Setelah prosedur selesai, gas anestesi sevofluran diturunkan perlahan agar pasien
mudah dibangunkan. Setelah itu lakukan bagging untuk memancing pasien agar dapat
bernafas normal. Jika pasien sudah dapat bernapas normal dilakukan ekstubasi lalu
disungkup hingga pasien sadar dan dapat membuka mata.
16
BAB V
KESIMPULAN
Pada operasi kraniotomi, teknik anestesi yang dipilih seharusnya dapat
mengendalikan tekanan intrakranial dalam tingkat yang normal.
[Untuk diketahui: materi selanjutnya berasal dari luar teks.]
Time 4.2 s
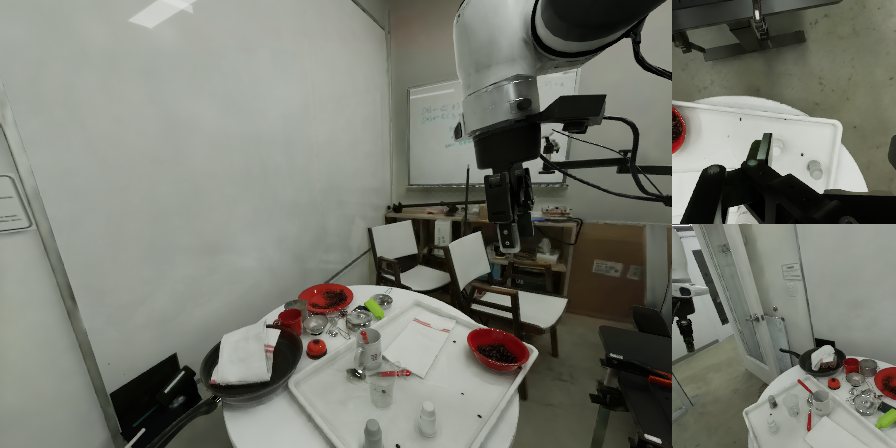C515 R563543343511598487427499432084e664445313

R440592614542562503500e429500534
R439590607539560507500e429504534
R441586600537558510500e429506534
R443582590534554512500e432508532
Teknik anestesi disertai
dengan pengaturan posisi agar kepala dielevasikan 15-30o.Metode anestesi yang dipilih
adalah anestesi umum dengan intubasi trakea. Tujuan dari teknik ini adalah memberikan
induksi anestesi dan mengintubasi trakea tanpa meningkatkan TIK. Teknik induksi yang
digunakan adalah dengan propofol yang disertai hiperventilasi untuk menurunkan TIK
dan menumpulkan efek merugikan pada laringoskopi dan intubasi. Pasien ini menerima
ventilasi terkontrol setelah propofol diinjeksikan. Penghambat neuromuskular
(attracurium) diberikan untuk memfasilitasi ventilasi dan mencegah ejanan atau batuk,
dimana keduanya dapat secara tiba-tiba meningkatkan TIK. Lalu diberikan inhalasi gas
anestesi untuk mempertahankan prosedur anestesi selama operasi kraniotomi
berlangsung. Selama prosedur anestesi, dilakukan monitoring pada tekanan intrakranial,
tekanan darah, serta repirasi. Setelah prosedur selesai, gas anestesi sevofluran
diturunkan perlahan agar pasien mudah dibangunkan. Setelah itu lakukan bagging untuk
memancing pasien agar dapat bernafas normal. Jika pasien sudah dapat bernapas normal
dilakukan ekstubasi lalu disungkup hingga pasien sadar dan dapat membuka mata.